BELOW INVESTMENT GRADE

Ba: Bonds rated Ba are judged to have predominantly speculative elements and
their future cannot be considered well assured. Often the protection of interest
and principal payments is very moderate and, thereby, not well safeguarded
during both good and bad times over the future. Uncertainty of position
characterizes bonds in this class.

B: Bonds rated B generally lack characteristics of the desirable investment.
Assurance of interest and principal payments or of maintenance of other terms of
the contract over any long period of time may be small.

Caa:  Bonds rated Caa are of poor  standing.  These  issues may be in default or
there may be present elements of danger with respect to principal or interest.

Ca: Bonds rated Ca represent  obligations that are speculative to a high degree.
These issues are often in default or have other marked shortcomings.

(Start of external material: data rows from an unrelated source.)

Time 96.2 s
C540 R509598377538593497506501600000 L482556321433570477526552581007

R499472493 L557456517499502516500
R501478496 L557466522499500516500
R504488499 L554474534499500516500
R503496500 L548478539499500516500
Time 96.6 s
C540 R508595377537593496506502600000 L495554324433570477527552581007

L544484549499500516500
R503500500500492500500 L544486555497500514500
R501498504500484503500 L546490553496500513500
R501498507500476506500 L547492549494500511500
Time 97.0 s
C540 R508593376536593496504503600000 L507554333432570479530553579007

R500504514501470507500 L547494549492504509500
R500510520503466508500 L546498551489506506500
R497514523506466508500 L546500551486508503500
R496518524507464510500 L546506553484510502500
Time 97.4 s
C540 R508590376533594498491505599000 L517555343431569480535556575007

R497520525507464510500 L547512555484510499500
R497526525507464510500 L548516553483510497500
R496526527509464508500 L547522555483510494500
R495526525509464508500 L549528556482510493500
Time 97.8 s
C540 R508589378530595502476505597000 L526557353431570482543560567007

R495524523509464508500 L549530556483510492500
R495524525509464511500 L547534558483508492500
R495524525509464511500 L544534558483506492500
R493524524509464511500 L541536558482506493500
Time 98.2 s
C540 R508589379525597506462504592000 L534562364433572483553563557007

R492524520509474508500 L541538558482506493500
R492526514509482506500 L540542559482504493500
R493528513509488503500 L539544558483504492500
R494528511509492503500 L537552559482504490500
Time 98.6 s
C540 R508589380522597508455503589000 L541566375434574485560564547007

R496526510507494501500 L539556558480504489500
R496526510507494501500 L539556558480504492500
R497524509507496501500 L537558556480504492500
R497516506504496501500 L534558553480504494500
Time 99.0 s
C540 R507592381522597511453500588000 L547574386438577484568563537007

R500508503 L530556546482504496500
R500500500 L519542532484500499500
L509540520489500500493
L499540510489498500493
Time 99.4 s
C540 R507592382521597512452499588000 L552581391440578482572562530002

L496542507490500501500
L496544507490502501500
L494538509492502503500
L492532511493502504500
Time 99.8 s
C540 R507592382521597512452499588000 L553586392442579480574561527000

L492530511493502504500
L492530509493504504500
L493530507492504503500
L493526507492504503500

C: Bonds rated C are the lowest rated class of bonds and can be regarded as
having extremely poor prospects of ever attaining any real investment standing.

Note: Moody's applies numerical modifiers 1, 2 and 3 in each generic rating
classification from Aa through B in its corporate bond ratings. The modifier 1
indicates that the security ranks in the higher end of its generic rating
category; modifier 2 indicates a mid-range ranking; and modifier 3 indicates
that the issue ranks in the lower end of its generic rating category.

STANDARD & POOR'S RATINGS GROUP (S&P(R))

INVESTMENT GRADE

AAA:  This  is the  highest  rating  assigned  by S&P to a debt  obligation  and
indicates an extremely strong capacity to pay principal and interest.

AA: Bonds rated AA also qualify as high-quality debt obligations. Capacity to
pay principal and interest is very strong and, in the majority of instances,
differ from AAA issues only in a small degree.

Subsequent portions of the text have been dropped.